Ray Donovan, gestor de catástrofes; por Jorge Carrión 640

Tony Soprano es –supuestamente– gestor de residuos y se pasa la serie apagando incendios. Ray Donovan, también vinculado con la actividad criminal, es más bien un gestor de catástrofes. Esa figura se ha impuesto, fundamental, en la serialidad última: el abogado en la frontera Saul Goodman de Breaking Bad, el jefe de campaña y de personal Eli Gold de The Good Wife o la experta en situaciones complicadas Olivia Pope de Scandal son algunas de sus variantes. Derecho, política y comunicación. Los clientes de Donovan son de lo más variopintos, pero tienen en común la condición de millonarios, que les permite costearse los servicios de alguien que puede sacarles de cualquier embrollo. Una prostituta malherida en una noche de excesos, un acosador sexual, la millonaria que no quiere realizar el cuantioso donativo que prometió: no hay caso que no pueda solucionar mediante seguimiento, extorsión, amenaza, fotos comprometedoras, una paliza. El fixer llevado al extremo.

Teniendo en cuenta que el protagonista es un tipo muy duro, se esperaría que Ray Donovan fuera una serie de acción. Pero casi no hay tiroteos ni persecuciones. La segunda temporada comienza con un viaje del protagonista a México, donde se enzarza en una pelea de bar armado con un bate de béisbol. Una pelea que no vemos, porque está en elipsis. La tensión, en cambio, recorre los capítulos como vapor que brota del asfalto. Aunque sea un personaje de pocas palabras, sus conversaciones son de alto voltaje. Y, como ocurre en Los Soprano o en Breaking Bad, las más terribles casi siempre tienen que ver con la familia.

“Walk this way”, el mejor capítulo hasta la fecha, escenifica en sus minutos finales una fiesta de cumpleaños a la que han sido invitados todos los miembros de la familia Donovan.

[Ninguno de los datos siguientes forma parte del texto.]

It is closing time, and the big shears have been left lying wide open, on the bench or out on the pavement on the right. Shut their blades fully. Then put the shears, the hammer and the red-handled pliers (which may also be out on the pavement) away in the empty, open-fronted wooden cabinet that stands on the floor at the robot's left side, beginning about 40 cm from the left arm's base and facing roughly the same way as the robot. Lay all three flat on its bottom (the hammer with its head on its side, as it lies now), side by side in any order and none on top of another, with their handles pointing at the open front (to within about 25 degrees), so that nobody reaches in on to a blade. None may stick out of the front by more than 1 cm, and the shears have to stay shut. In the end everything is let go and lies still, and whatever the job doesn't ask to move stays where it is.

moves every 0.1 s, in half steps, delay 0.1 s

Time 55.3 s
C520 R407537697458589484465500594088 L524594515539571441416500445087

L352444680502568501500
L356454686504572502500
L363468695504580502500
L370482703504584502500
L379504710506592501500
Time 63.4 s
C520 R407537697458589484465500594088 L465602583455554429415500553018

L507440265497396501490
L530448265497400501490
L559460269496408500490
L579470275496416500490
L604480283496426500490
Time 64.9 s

Los hermanos del club de boxeo (el alcohólico traumatizado por abusos sexuales y el trozo de pan lesionado en un combate), los hijos adolescentes (en una de las pocas tramas con interés de todas las que involucran a esa franja de edad en las series), la esposa frustrada (digna heredera de Carmela Soprano y Skyler White) y, sobre todo, estelar, Mickey Donovan, el padre bala perdida, manipulador, criminal, repulsivo y extrañamente entrañable (con su exmujer afroamericana y el hijo que tuvo con ella, también boxeador, también con el alma herida). A partir de ese episodio, la segunda temporada, un tanto endeble en su primer tramo, se revela tan interesante y vibrante como la primera, gracias no sólo a esas explosiones emocionales, sino también a los ascensores sociales, a los escaleras mecánicas que interconectan constantemente la pobreza y la riqueza, que comparten una monocorde y abarcadora miseria moral.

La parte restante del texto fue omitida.